Speed Gibson

One last caress, it's time to dress for fall

The Wellstone Memorial - one more thought

I remember now what really upset me about the Wellstone Memorial that I wrote about yesterday. It was the repeated assertion by more than one speaker that the Senate seat up for election in a couple of weeks "belonged" to Paul Wellstone and whoever his political heir might be. It was so un-American and I again assert that Wellstone would not have approved.

To my way of thinking, titles are like money when your number's up: you can't take it with you. He stopped being our Senator the moment he died. Dean Barkley was soon appointed to fill the remaining few weeks of the term. Yet, the Memorial was fixated on nothing but that Senate seat, a seat he could never win again. We'll never know if he would have won another term had he lived as the polls were close, but that didn't matter now.

Rick Khan and others kept chanting "Senator" as if that were Paul's only redeeming quality or accomplishment. That's all that seemed to matter. Paul the professor was forgotten. Paul the wrestler was forgotten. Plucky Paul was forgotten. Paul the father and Paul the husband got some attention, but again largely in how his sons and his wife worked on his campaigns.

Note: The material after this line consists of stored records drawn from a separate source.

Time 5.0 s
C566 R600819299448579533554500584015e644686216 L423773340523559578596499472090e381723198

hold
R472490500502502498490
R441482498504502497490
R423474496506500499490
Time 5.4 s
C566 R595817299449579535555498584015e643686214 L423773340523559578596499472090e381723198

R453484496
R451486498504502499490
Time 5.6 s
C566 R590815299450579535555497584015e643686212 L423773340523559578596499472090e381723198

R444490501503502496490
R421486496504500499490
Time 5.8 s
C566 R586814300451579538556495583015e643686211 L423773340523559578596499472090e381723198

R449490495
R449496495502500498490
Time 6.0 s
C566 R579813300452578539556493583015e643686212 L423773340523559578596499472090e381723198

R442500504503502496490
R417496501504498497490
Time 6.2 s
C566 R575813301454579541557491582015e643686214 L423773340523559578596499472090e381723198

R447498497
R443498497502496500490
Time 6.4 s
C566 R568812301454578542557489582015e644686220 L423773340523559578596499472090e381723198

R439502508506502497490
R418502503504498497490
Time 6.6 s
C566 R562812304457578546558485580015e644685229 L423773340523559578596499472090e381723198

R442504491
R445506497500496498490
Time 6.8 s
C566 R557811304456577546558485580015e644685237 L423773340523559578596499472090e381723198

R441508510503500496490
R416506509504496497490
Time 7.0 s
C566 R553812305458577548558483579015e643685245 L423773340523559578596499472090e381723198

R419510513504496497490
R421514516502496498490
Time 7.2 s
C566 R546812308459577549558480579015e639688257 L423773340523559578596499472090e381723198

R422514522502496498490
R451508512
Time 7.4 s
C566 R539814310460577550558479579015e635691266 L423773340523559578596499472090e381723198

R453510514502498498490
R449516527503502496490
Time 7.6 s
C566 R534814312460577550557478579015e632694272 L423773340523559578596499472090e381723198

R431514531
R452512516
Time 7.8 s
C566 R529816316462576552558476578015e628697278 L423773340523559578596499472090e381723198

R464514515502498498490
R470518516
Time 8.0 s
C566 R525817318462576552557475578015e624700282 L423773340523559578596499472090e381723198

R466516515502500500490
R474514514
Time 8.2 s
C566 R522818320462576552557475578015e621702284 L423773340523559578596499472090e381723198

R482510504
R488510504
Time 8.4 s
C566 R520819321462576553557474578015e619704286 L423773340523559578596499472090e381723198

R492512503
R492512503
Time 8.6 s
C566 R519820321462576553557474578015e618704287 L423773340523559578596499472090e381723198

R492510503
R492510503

It was quite the reverse. It was Paul Wellstone who dignified the title of Senator, and we could use a lot more of that today. Did I agree with Wellstone? Almost never. Were his proposals and positions largely liberal fantasy? Of course. But our Constitution says nothing of which way a Senator should vote, merely the mechanics of election and procedure, and the increasingly ignored limits to power.

He wasn't perfect. He was human. He had promised to serve only two terms, for example. But like Kirby Puckett, Paul Wellstone respected the game. Sadly, that cannot be said of many currently serving in the U.S. Senate.